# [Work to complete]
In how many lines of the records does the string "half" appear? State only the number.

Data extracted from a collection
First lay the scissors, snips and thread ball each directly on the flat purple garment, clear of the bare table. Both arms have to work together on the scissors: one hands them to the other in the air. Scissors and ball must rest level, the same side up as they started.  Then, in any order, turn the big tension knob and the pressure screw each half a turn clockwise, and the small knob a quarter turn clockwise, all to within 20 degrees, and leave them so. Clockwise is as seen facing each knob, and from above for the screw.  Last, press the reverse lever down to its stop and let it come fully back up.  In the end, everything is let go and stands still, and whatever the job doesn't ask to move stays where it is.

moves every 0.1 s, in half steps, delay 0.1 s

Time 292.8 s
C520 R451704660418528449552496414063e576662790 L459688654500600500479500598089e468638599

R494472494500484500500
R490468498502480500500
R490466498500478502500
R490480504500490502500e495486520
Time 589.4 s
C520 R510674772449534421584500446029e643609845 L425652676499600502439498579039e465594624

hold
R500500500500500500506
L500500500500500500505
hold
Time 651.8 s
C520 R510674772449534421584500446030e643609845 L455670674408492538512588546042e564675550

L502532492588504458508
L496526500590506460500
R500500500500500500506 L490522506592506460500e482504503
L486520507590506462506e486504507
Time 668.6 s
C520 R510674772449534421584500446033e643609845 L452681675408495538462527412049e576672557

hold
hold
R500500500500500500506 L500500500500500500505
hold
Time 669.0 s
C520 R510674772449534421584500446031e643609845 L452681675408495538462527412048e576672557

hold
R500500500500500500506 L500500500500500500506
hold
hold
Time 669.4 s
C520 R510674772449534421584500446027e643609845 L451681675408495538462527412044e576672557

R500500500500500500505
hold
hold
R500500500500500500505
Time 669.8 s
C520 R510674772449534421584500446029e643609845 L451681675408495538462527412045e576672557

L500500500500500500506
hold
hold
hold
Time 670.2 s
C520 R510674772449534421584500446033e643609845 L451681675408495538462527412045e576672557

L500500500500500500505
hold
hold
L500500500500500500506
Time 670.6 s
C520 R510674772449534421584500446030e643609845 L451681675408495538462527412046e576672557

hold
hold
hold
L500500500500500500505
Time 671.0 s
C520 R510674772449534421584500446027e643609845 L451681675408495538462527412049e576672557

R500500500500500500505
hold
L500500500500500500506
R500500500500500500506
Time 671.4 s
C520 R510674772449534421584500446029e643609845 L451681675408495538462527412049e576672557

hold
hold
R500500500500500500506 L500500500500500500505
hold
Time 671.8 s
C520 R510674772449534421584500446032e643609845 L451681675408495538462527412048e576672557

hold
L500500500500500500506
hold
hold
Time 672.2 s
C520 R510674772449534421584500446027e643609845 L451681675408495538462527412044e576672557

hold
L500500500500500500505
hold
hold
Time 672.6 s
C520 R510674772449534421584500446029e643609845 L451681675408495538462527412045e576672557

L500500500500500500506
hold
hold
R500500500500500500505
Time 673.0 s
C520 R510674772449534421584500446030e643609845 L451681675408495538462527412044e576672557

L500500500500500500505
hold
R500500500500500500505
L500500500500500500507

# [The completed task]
2